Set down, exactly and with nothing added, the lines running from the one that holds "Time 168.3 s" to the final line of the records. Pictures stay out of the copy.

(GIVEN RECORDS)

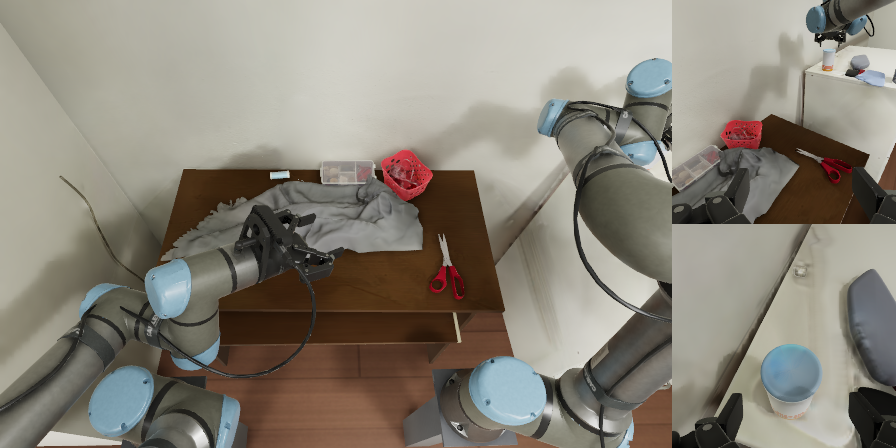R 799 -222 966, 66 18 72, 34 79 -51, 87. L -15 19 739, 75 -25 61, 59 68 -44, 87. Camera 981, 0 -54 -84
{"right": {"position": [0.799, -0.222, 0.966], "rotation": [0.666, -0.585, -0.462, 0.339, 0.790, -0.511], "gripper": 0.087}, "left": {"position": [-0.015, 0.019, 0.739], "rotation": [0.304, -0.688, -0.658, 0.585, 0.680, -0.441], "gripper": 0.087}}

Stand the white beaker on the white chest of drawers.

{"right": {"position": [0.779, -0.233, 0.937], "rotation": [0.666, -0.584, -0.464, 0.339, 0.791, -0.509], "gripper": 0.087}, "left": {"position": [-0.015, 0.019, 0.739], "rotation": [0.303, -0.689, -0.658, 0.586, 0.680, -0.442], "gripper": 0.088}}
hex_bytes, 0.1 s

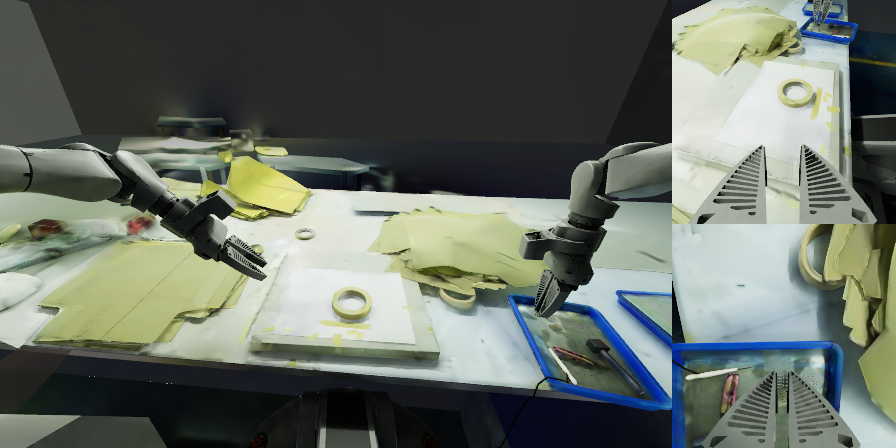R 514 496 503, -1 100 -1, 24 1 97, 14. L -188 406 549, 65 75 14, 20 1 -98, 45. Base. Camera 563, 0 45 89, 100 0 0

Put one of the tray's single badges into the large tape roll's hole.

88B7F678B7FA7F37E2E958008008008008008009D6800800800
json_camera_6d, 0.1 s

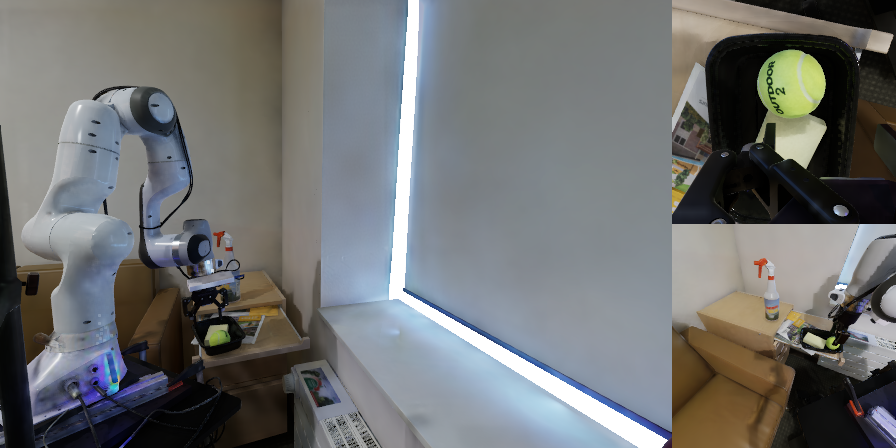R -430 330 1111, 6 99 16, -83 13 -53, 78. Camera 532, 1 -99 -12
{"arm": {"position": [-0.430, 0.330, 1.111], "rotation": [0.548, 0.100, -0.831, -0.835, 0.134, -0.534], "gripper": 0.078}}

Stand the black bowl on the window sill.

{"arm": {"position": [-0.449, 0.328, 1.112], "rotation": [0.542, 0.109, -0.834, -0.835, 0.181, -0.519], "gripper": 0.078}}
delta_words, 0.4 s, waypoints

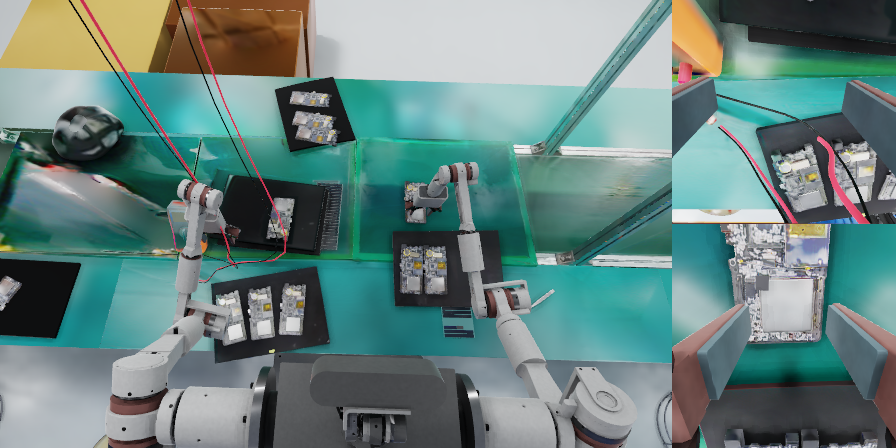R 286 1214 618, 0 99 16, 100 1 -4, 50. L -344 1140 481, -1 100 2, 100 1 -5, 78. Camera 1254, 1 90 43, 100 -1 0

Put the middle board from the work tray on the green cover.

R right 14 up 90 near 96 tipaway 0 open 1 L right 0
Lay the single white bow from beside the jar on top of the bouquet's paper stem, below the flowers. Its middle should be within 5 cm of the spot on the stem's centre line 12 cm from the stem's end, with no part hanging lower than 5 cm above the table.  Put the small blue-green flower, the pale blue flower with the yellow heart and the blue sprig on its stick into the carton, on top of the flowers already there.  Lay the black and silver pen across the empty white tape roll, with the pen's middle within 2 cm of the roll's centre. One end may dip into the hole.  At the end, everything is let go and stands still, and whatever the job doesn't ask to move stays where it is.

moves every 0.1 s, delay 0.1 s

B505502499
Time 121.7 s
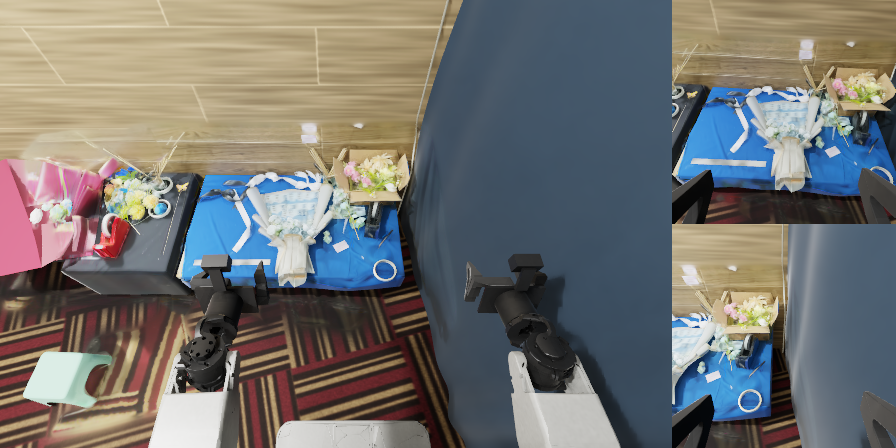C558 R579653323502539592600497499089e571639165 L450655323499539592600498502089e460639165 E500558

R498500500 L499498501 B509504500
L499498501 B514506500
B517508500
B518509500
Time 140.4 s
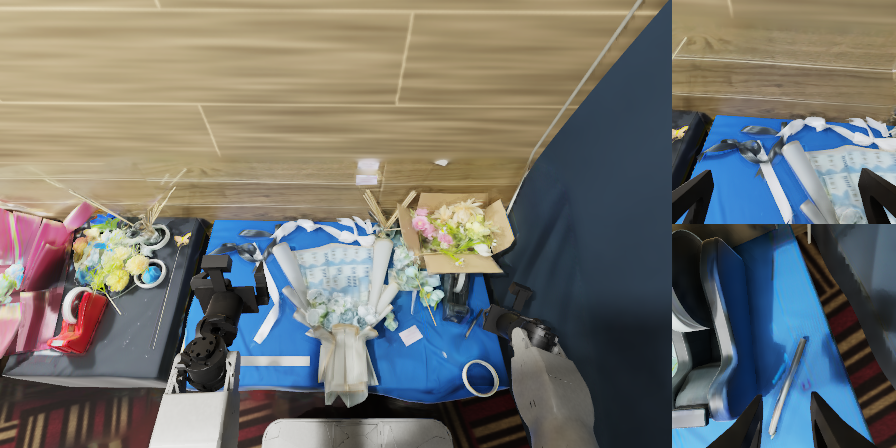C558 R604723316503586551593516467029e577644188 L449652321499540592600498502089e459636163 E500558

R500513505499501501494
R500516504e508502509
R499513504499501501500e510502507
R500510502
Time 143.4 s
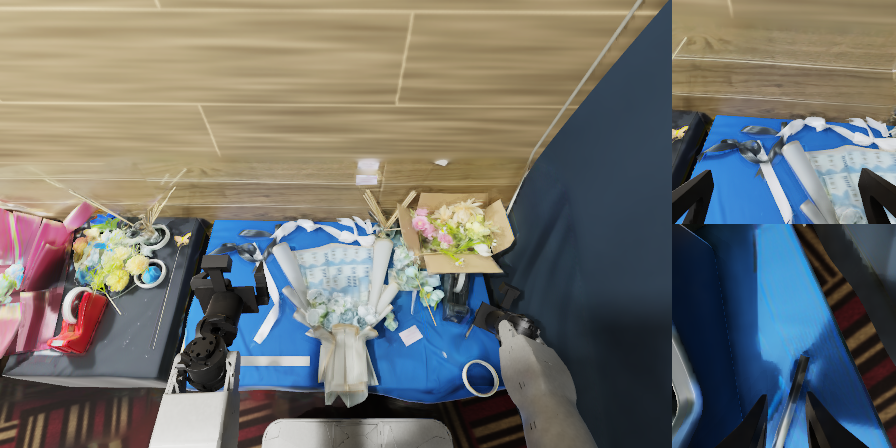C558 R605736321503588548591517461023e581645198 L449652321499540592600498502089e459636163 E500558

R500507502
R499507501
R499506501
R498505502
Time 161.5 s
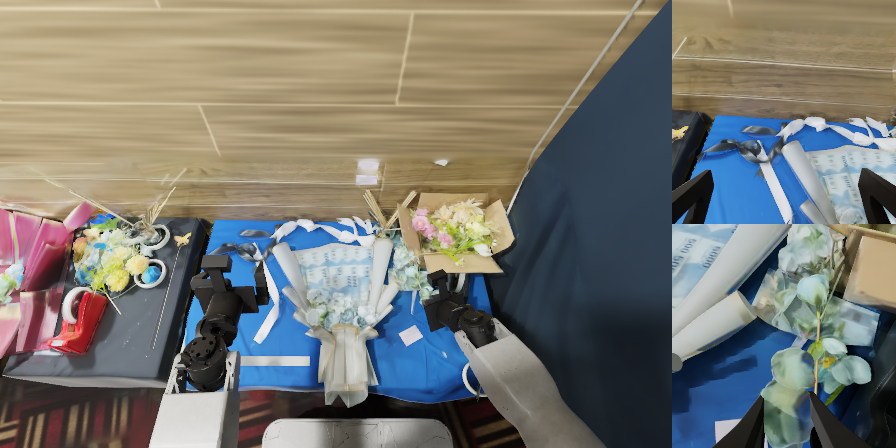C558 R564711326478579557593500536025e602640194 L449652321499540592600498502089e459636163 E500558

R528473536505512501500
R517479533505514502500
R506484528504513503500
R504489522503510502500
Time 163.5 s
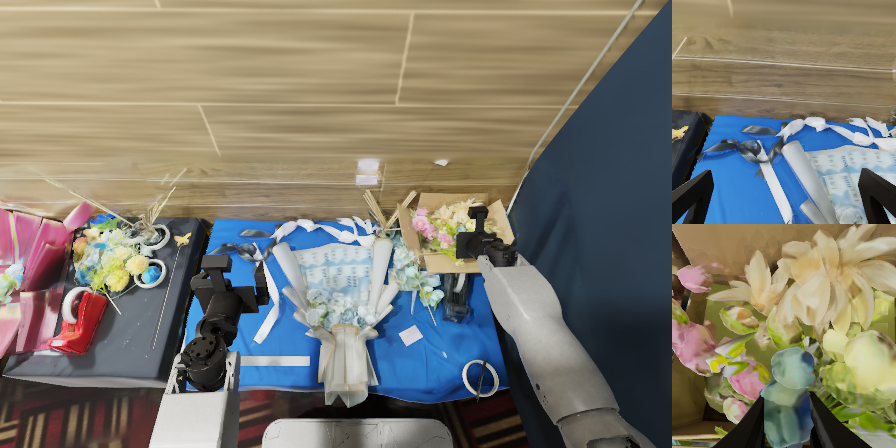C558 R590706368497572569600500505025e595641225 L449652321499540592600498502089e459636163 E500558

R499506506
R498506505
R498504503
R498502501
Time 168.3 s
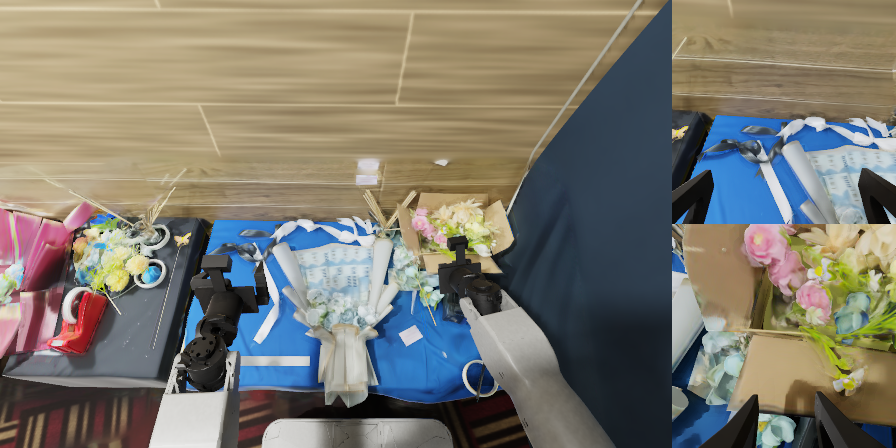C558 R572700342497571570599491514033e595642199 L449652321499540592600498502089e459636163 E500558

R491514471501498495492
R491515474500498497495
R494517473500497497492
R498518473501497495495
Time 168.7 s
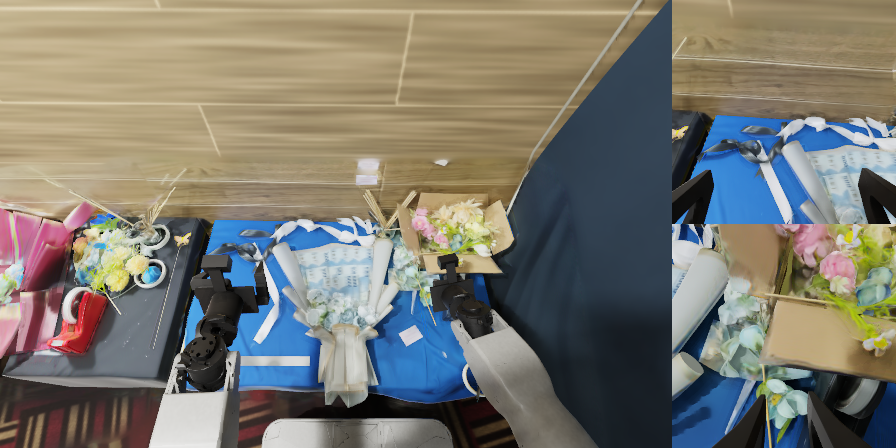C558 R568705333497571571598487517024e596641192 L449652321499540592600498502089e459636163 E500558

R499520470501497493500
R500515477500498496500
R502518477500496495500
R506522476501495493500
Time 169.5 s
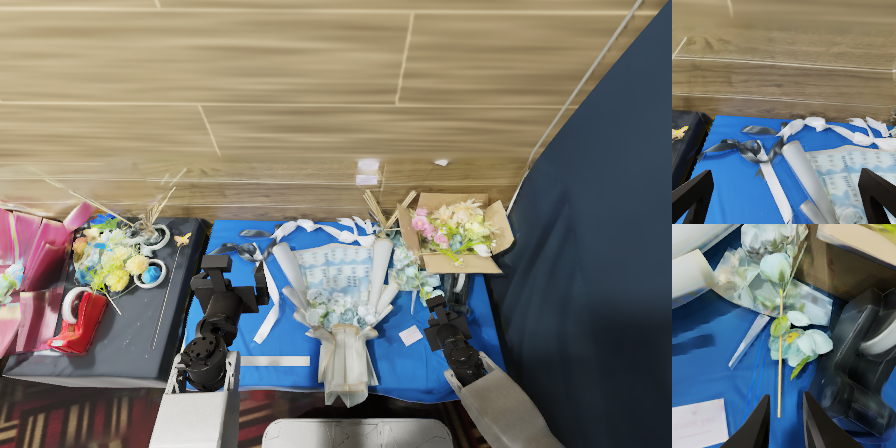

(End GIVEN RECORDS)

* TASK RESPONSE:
Time 168.3 s
C558 R572700342497571570599491514033e595642199 L449652321499540592600498502089e459636163 E500558

R491514471501498495492
R491515474500498497495
R494517473500497497492
R498518473501497495495
Time 168.7 s
C558 R568705333497571571598487517024e596641192 L449652321499540592600498502089e459636163 E500558

R499520470501497493500
R500515477500498496500
R502518477500496495500
R506522476501495493500
Time 169.5 s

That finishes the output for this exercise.